I Never Told Anyone: Writings by Women Survivors of Child Sexual Abuse
- Cover for the 1991 re-release
- Author: Ellen Bass Louise Thornton
- Subject: Child abuse
- Genre: Non-fiction
- Published: 1983
- Publisher: Harper and Row
- Media type: Print (paperback, hardback)
- Pages: 278
- ISBN: 0-06-096573-8

= I Never Told Anyone =

1983 book edited by Ellen Bass and Louise Thornton

I Never Told Anyone: Writings by Women Survivors of Child Sex Abuse is a 1983 book edited by Ellen Bass and Louise Thornton and marked Bass's first published non-fiction work. It was published by Harper and Row and contains a collection of numerous child sexual abuse testimonials from a wide range of original source material including book excerpts, poems, and essays. The work was republished in 1991 through Harper Perennial and included a new afterword by Bass.
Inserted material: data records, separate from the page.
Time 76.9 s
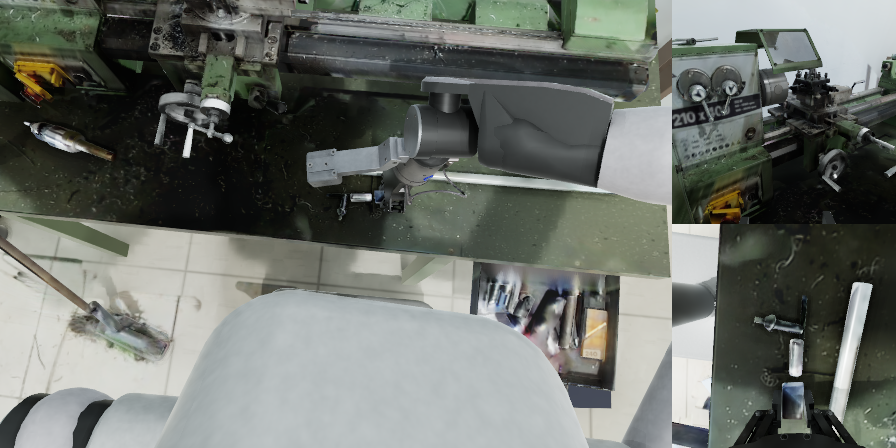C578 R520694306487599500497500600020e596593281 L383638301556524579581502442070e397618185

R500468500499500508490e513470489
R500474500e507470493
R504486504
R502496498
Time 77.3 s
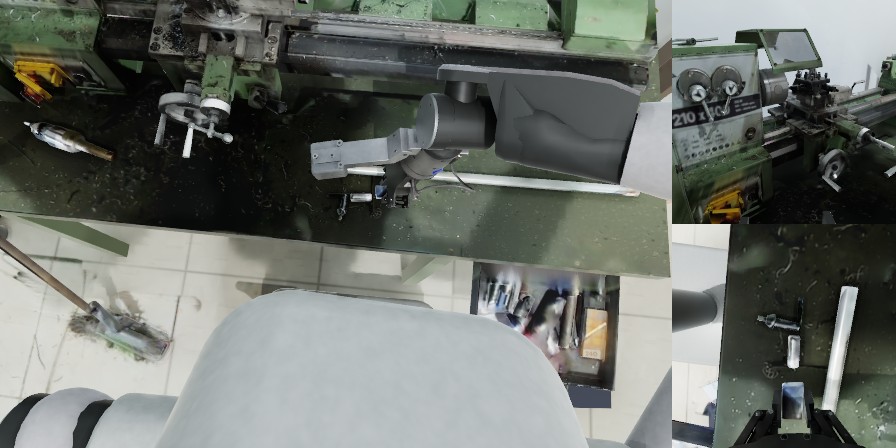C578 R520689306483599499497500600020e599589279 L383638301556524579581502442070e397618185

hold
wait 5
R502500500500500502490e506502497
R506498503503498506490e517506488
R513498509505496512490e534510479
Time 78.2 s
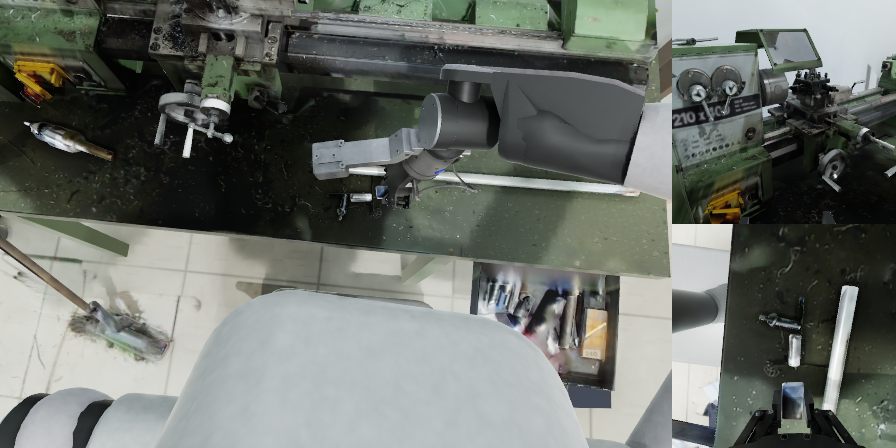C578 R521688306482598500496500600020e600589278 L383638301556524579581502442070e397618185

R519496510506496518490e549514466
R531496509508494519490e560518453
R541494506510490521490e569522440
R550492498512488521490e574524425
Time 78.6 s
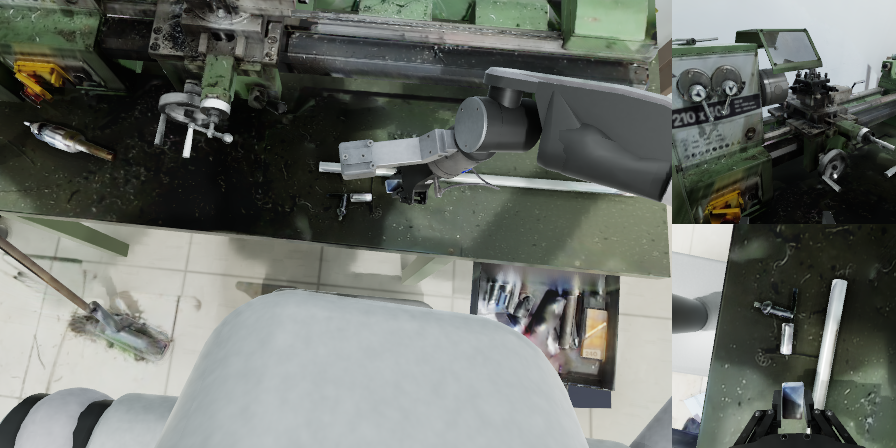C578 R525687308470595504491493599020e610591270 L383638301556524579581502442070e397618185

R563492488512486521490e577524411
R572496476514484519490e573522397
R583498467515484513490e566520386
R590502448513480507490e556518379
The book's title is a reference to some abuse survivors stating that they had never told anyone about their abuse due to various reasons such as threats of harm or that they did not think that they would be believed.

== Synopsis ==
I Never Told Anyone contains 33 testimonials from women who were sexually abused as children. The book begins with a set of statistics about childhood sexual abuse such as information about the sex of the abuse survivors and perpetrators. The testimonials are placed into the categories of abuse by fathers, relatives, friends and acquaintances, and strangers, each section of which is prefaced by a section discussing the specific category. In the work Bass also details her own experiences and feelings towards female sexuality in the United States.

== Development ==
The idea for the collection came from a writing workshop that Bass held in Santa Cruz, entitled "I Never Told Anyone". Bass, who had held writing workshops in the past, had been approached by a Boston area activist named Leslie who felt that the workshop, especially the act of publicizing its existence, would help serve to raise awareness and create social change. During the workshop Bass found that the issue of sexual abuse "hit a common frayed nerve among workshop participants", many of whom agreed to help with the collection. In publishing the collection Bass and Thornton hoped that it would show that there was therapeutic value in the survivors writing about their abuse and that the work's publication would help give them a voice.

== Reception ==
Psychology in the Schools reviewed the work positively in 1985, stating that it would have a "most definite place" in psychology literature. The journal Family Systems Medicine also reviewed I Never Told Anyone, which they felt was "excellent reading for practitioners involved in treating families, as it illuminates the many varieties of possible child sexual abuse." Kirkus Reviews was more critical, writing "For the women, telling has been cathartic, and others in their situation may experience a similar release. Those involved with children, however, will gain a better understanding of the problem from Robert Geiser's Hidden Victims (1979) and specific guidance from Linda Sanford's Silent Children (1980)."

I Never Told Anyone was criticized in the 1996 book Worlds of Hurt: Reading the Literatures of Trauma, where it was noted that it "frequently compromises the integrity of the personal narratives, reducing and softening their impact on the reader, while at the same time creating the impression that, within each category, all incest experiences are somehow alike. The latter is accomplished, like an uncomfortable fit in a glass slipper, but a little judicious toe and heel trimming." The book also noted that the framework used by Bass and Thornton for I Never Told Anyone classified abused women as within the framework of mental illness and that "By making it clear that child sexual abuse had dramatic effects upon its victims, and by advocating that women seek counseling, advice, and support from professionals and therapy groups, Bass and Thornton create the impression that the survivors are weak, harmless and "sick" - no threat to the status quo."